Regression coefficients in simultaneous regression tell us about direct effects.

35
Q

Regression coefficient entered last into a sequential model tells us about the __________ effect of that variable.

A

Regression coefficient entered last into a sequential model tells us about the total effect of that variable.

36
Q

What effects does the variable entered last in the last model of sequential regression tell us?

A

About the total AND direct effect of that variable.

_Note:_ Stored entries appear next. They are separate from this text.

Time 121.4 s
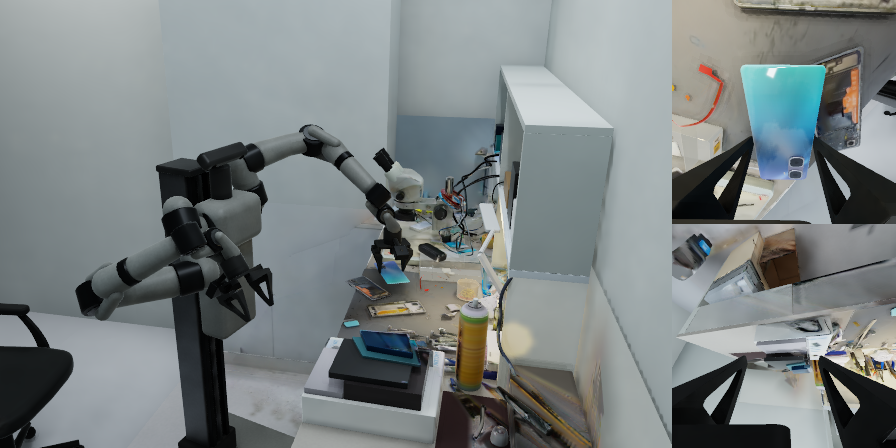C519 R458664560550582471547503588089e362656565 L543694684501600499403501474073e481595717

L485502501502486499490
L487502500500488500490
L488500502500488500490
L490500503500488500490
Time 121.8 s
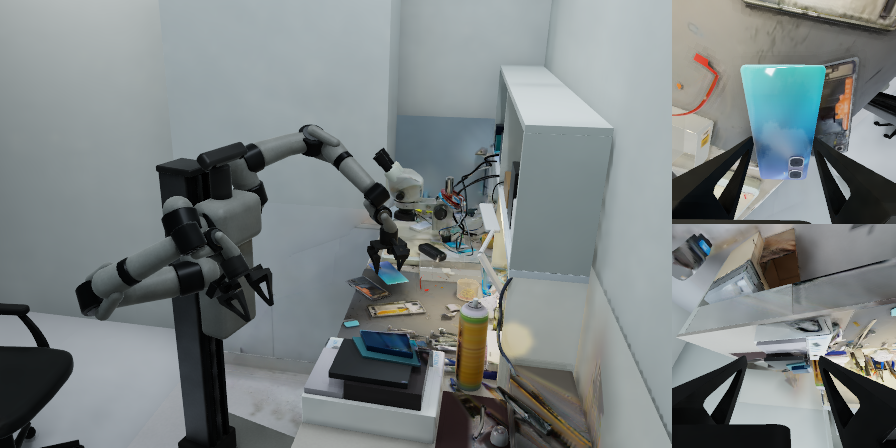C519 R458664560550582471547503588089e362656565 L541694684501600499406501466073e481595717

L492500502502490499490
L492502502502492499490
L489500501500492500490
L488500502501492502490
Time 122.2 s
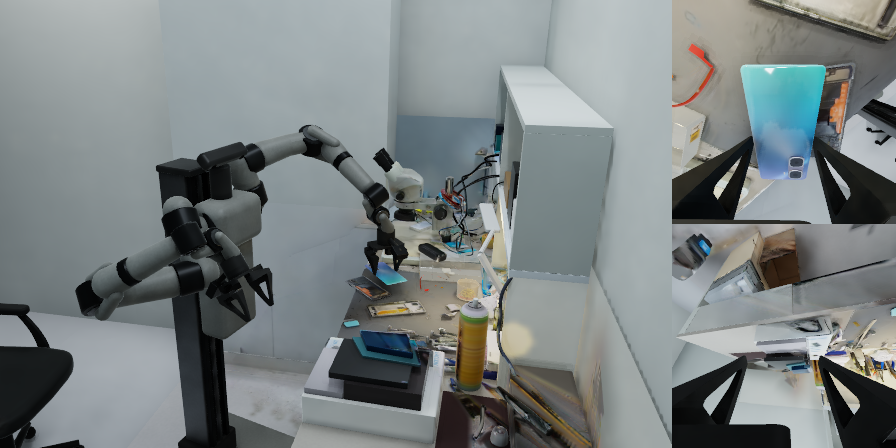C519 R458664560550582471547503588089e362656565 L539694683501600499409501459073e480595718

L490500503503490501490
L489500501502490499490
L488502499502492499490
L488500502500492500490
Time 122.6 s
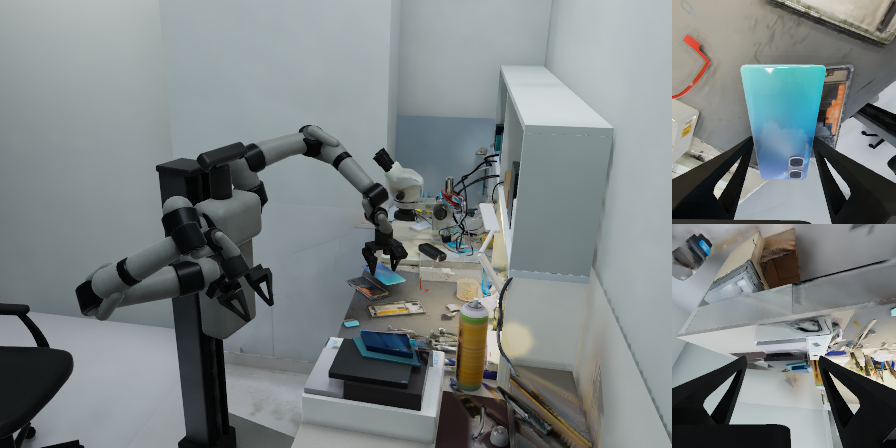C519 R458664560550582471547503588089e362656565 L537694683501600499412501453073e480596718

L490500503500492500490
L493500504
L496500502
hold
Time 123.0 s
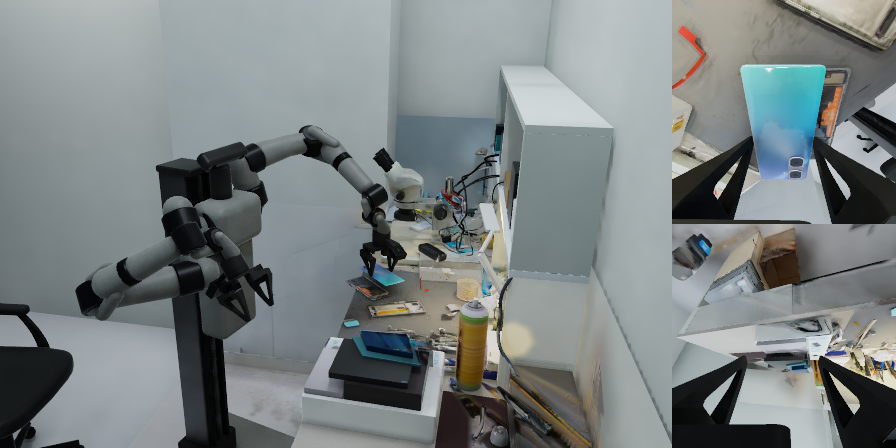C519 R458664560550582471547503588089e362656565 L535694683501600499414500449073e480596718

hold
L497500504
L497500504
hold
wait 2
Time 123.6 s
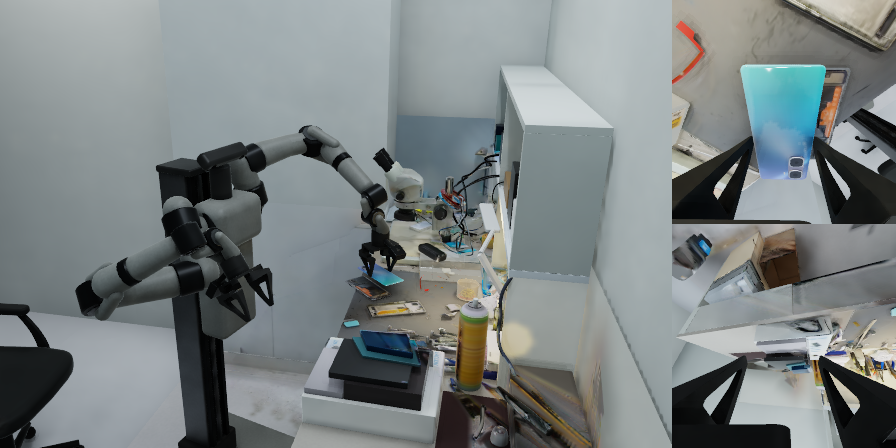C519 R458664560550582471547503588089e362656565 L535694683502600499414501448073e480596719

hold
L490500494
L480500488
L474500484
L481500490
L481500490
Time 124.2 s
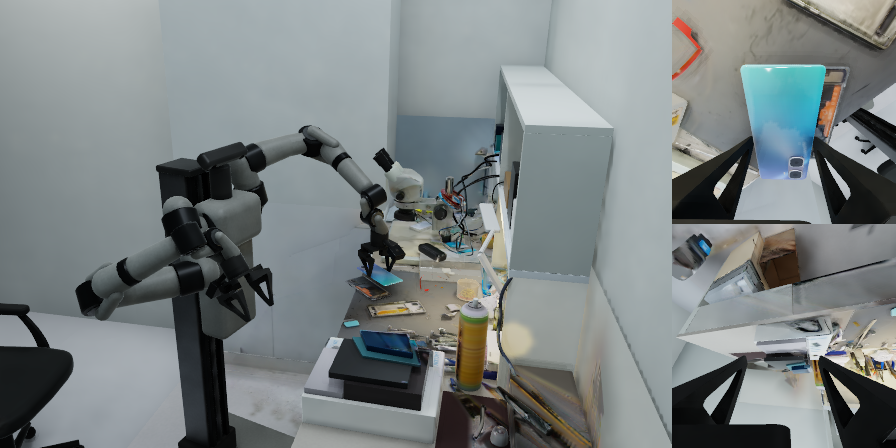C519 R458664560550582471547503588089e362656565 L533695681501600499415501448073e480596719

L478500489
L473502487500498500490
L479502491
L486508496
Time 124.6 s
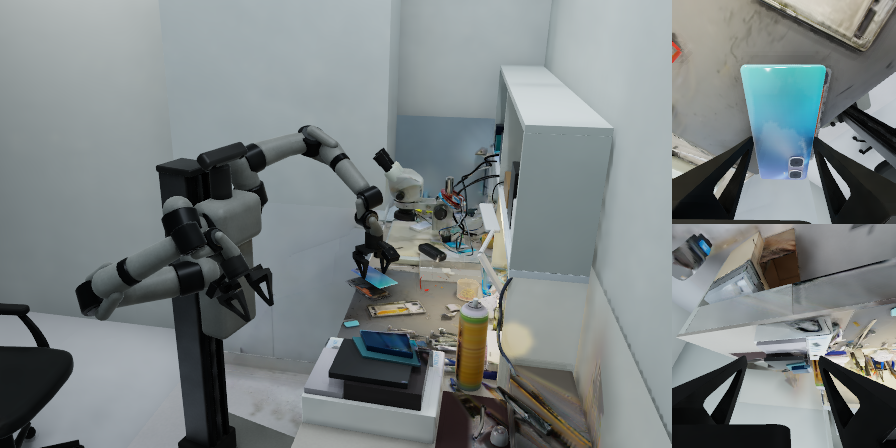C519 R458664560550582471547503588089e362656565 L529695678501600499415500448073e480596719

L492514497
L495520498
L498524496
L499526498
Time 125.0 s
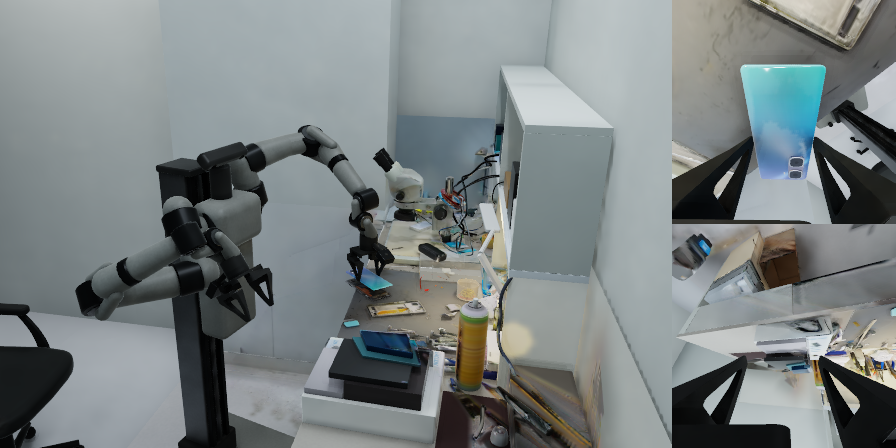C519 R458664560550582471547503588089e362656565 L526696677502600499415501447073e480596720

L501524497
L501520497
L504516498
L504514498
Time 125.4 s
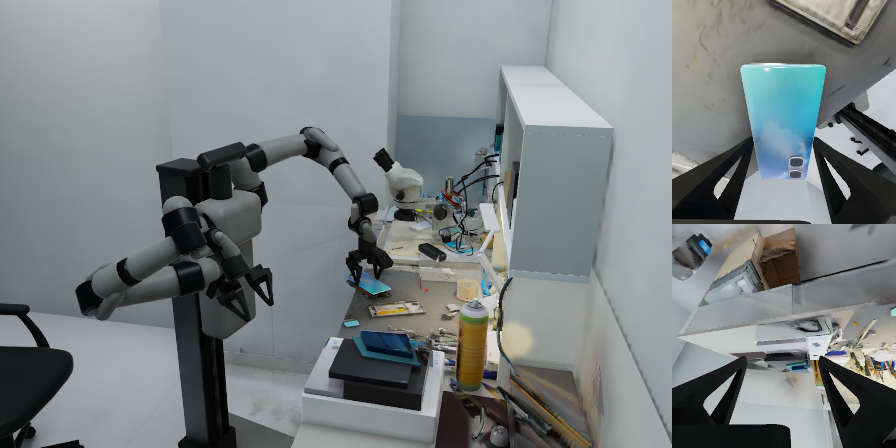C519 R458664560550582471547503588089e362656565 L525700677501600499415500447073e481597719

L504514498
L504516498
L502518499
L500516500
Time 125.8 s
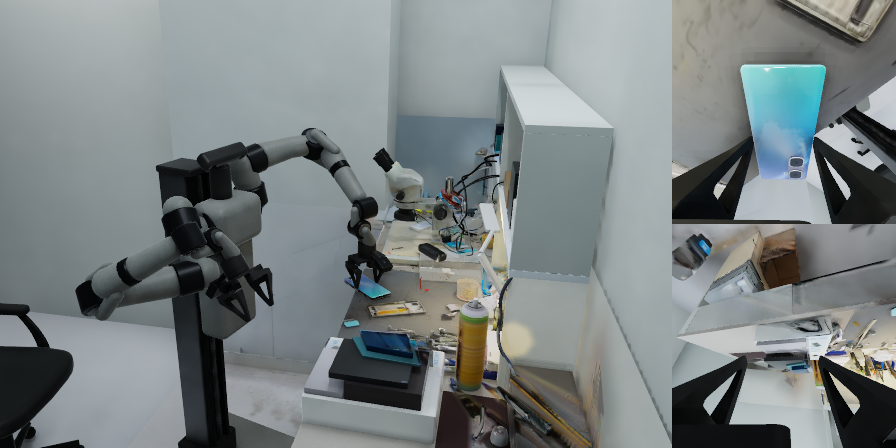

It assumes the variable has no indirect effect (all shared variance already taken by other variables)

37
Q

What are rectangles and ellipses used to signify in structural equation modelling?

A

Rectangles - observed (manifest) variables

Ellipses - unobserved (latent) variables

38
Q

What are exogenous/endogenous variables?

A

Exogenous – have arrow coming out – causal
Endogenous – have arrow coming in –effect

If arrow coming out and another arrow coming in, then still Endogenous

39
Q

What is the name for residual in structural equation modelling?

A

Disturbance

40
Q

What is the formula for disturbance?

A

Square root of (1 - R square)

41
Q

What kind of regression do you run in SEM?

A

Simultaneous

42
Q

How do you calculate the indirect effect of a variable on a DV?

A

Multiply the variable’s effect on mediating variable BY the mediating variable’s effect on the DV.

43
Q

How do you calculate the total effect of a variable?

A

Add its direct effect and indirect effect.

44
Q

How do you know which model to report in sequential regression?

A

Report the final statistically significant model (based on the Model Summary Table). So if the last model is not stat. sig., report the penultimate one, assuming it is stat. sig.

45
Q

What is a recursive model?

A

A recursive model is one in which causal flow travels in only one direction - i.e. no feedback loops or reciprocal causes.